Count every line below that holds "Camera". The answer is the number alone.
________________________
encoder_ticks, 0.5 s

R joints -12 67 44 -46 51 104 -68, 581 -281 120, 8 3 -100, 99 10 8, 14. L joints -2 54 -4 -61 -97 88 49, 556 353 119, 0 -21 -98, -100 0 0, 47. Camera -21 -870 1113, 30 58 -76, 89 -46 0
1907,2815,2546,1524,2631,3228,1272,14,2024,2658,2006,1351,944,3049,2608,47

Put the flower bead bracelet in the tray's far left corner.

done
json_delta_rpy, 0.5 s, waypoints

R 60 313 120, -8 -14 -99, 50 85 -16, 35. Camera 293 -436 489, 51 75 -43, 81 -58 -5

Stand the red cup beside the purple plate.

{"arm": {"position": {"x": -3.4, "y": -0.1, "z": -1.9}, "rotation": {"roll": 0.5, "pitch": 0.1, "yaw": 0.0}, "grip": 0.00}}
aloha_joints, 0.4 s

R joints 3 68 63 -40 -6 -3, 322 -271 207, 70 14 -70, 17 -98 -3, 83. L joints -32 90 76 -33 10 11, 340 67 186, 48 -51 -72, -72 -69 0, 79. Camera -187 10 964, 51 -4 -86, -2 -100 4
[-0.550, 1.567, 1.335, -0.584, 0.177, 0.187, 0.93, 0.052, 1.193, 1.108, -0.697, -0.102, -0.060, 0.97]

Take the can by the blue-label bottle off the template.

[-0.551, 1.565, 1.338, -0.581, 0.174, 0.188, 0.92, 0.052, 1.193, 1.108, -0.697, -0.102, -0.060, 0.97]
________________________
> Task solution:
3